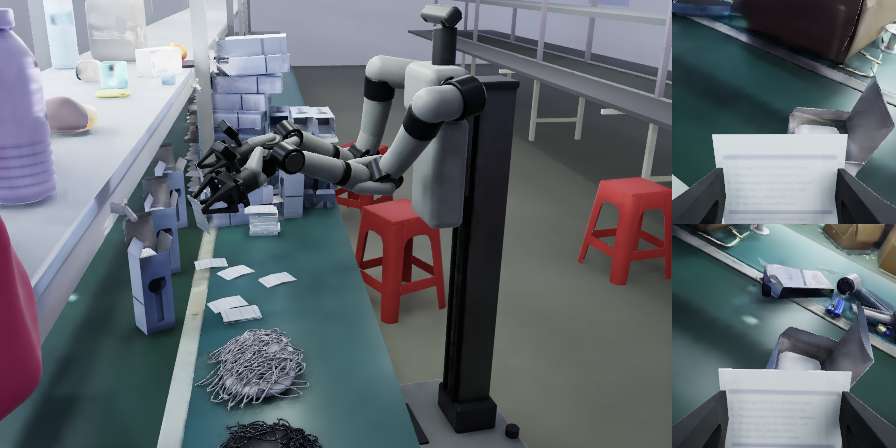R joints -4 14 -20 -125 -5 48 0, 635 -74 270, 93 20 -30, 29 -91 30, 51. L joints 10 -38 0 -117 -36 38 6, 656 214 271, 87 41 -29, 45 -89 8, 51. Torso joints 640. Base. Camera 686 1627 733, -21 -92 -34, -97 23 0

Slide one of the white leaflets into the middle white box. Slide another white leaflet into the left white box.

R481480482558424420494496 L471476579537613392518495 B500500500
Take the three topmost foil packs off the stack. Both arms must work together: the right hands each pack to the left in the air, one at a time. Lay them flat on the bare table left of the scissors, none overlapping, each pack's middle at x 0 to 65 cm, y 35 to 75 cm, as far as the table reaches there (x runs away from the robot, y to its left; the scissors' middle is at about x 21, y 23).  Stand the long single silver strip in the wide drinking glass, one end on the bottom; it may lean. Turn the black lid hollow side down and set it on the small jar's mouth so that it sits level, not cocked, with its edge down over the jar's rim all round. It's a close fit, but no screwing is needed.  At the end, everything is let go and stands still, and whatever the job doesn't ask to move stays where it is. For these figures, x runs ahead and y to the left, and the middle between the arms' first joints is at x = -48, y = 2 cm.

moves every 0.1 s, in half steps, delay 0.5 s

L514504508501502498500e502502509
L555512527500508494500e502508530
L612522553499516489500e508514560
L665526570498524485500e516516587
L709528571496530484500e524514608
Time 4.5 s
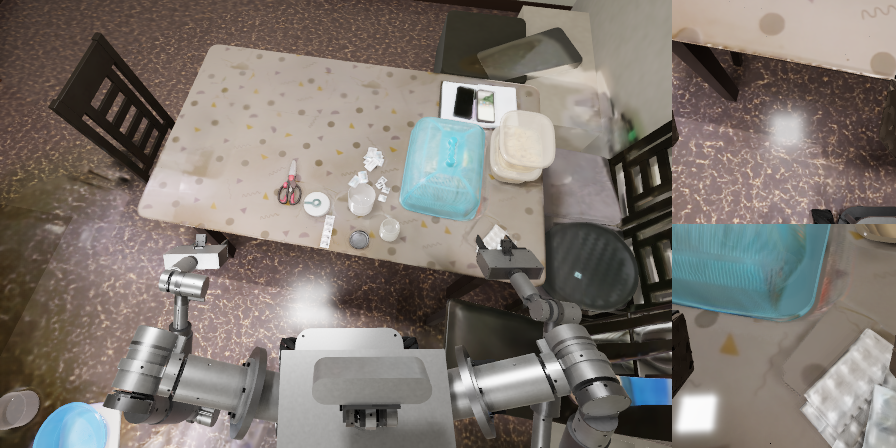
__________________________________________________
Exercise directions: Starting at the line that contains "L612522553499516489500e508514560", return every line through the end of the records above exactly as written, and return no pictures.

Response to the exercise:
L612522553499516489500e508514560
L665526570498524485500e516516587
L709528571496530484500e524514608
Time 4.5 s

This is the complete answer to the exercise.